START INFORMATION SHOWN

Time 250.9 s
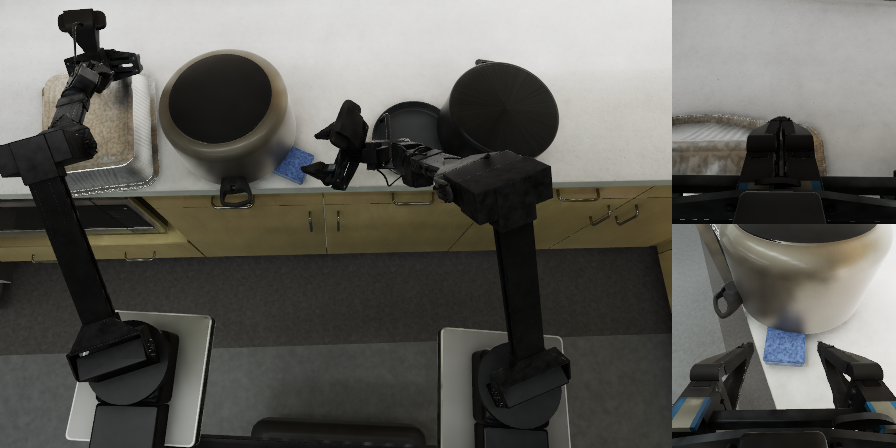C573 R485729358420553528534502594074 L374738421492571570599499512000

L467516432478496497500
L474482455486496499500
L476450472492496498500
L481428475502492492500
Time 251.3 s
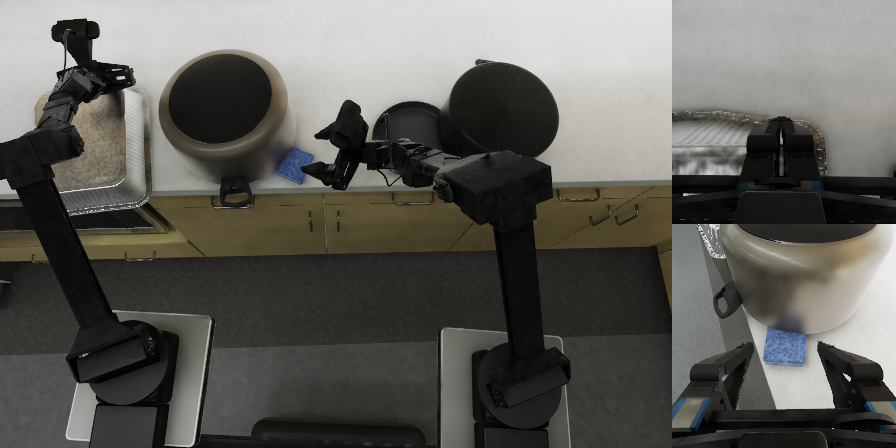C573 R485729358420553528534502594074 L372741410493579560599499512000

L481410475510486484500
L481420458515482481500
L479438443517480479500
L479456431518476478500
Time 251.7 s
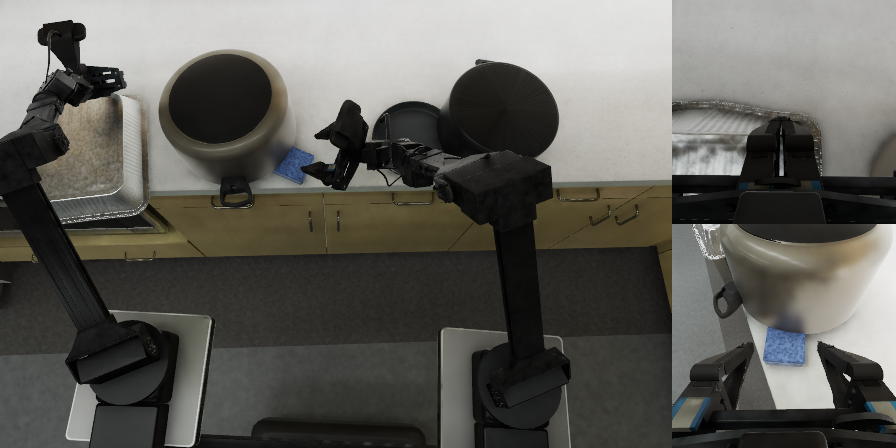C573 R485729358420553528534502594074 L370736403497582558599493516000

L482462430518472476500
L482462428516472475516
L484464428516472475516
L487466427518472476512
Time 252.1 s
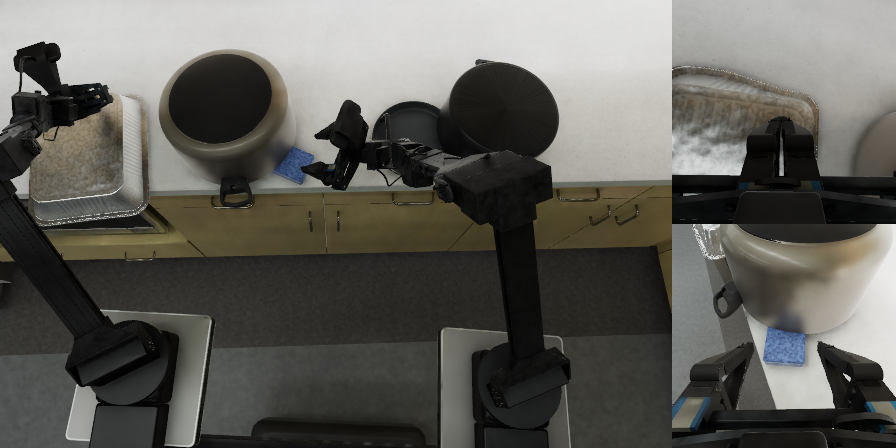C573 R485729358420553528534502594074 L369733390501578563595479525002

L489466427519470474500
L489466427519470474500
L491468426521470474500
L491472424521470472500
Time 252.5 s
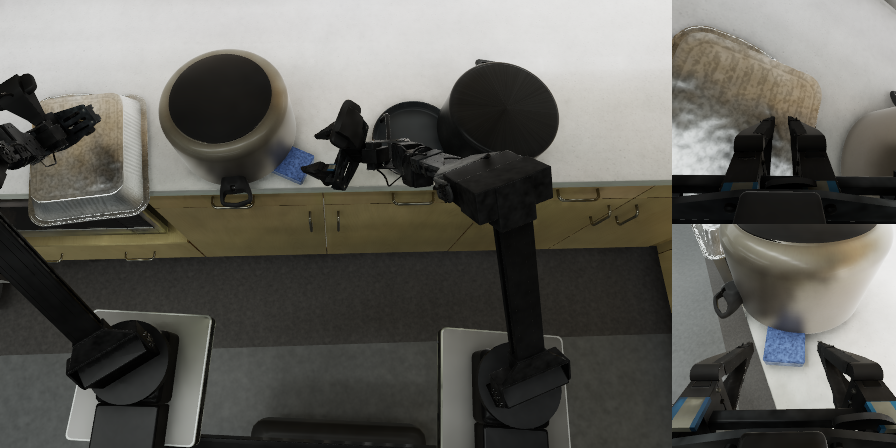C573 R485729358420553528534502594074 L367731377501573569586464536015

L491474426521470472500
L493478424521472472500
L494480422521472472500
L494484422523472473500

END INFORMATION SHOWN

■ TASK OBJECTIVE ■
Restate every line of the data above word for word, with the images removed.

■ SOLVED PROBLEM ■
Time 250.9 s
C573 R485729358420553528534502594074 L374738421492571570599499512000

L467516432478496497500
L474482455486496499500
L476450472492496498500
L481428475502492492500
Time 251.3 s
C573 R485729358420553528534502594074 L372741410493579560599499512000

L481410475510486484500
L481420458515482481500
L479438443517480479500
L479456431518476478500
Time 251.7 s
C573 R485729358420553528534502594074 L370736403497582558599493516000

L482462430518472476500
L482462428516472475516
L484464428516472475516
L487466427518472476512
Time 252.1 s
C573 R485729358420553528534502594074 L369733390501578563595479525002

L489466427519470474500
L489466427519470474500
L491468426521470474500
L491472424521470472500
Time 252.5 s
C573 R485729358420553528534502594074 L367731377501573569586464536015

L491474426521470472500
L493478424521472472500
L494480422521472472500
L494484422523472473500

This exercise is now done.